Implementation details: I implemented a px2cam(K, uv, s) function that maps pixel coordinates uv to camera coordinates:

Convert uv to homogeneous coordinates uv_h = (u, v, 1) using get_homoge_coords.
Compute the inverse intrinsic matrix K_inv = np.linalg.inv(K).
Apply the inverse projection x_c = s * K_inv @ uv_h using np.einsum, supporting both (N, 2) and batched (B, N, 2) inputs.

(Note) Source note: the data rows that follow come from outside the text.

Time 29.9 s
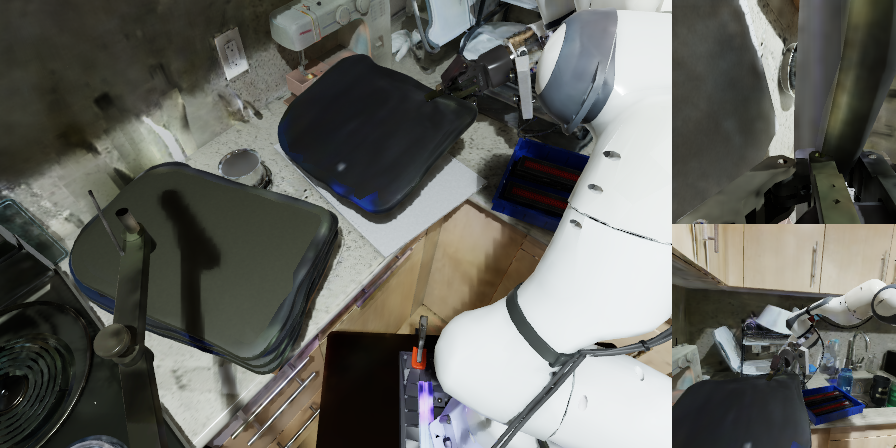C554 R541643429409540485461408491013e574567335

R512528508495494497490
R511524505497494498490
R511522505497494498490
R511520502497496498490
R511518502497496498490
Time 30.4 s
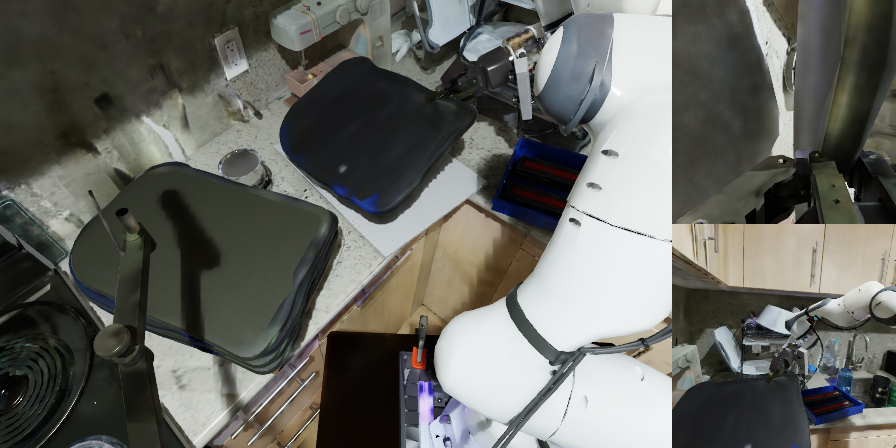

Pixel to Ray. A ray can be defined by an origin vector $\mathbf{r}_o \in \mathbb{R}^3$ and a direction vector $\mathbf{r}_d \in \mathbb{R}^3$. In the case of a pinhole camera, we want to know the $\{\mathbf{r}_o, \mathbf{r}_d\}$ for every pixel $(u,v)$. The origin $\mathbf{r}_o$ of those rays is easy to get because it is just the location of the camera in world coordinates. For $T_{w \gets c}$ transformation matrix, the camera origin is simply the translation component: $$ \mathbf{r}_o = \mathbf{t}_{w \gets c} $$

To calculate the ray direction for pixel $(u,v)$, we can simply choose a point along this ray with depth equal to 1 ($s=1$) and find its coordinate in world space $\mathbf{X}_w = (x_w, y_w, z_w)$ using our previously defined transformations, then the normalized direction vector can be computed as: $$ \mathbf{r}_d = \frac{\mathbf{X}_w - \mathbf{r}_o}{\|\mathbf{X}_w - \mathbf{r}_o\|_2} $$

Implementation details: The implemented px2ray(K, c2w, uv) function combines the above steps to compute the ray origin and direction for pixel coordinates uv, by:

Convert pixel coordinates uv to camera coordinates using x_c = px2cam(K, uv, s=1.0).
Convert camera coordinates x_c to world coordinates using x_w = transform(c2w, x_c).
Extract the camera origin r_o from the translation component of c2w.
Compute the ray direction r_d by normalizing the vector from r_o to x_w.
Finally, return r_o and r_d.

Part 2.2: Sampling

Recall that the training signal of NeRF comes from the rendered images, which are generated by casting rays from the camera through each pixel and sampling points along these rays to query the neural radiance field. Before building a volumetric renderer, we first need to implement the functions to sample points along rays, which can be broken down into two steps: (1) sampling rays from images and (2) sampling points along each ray.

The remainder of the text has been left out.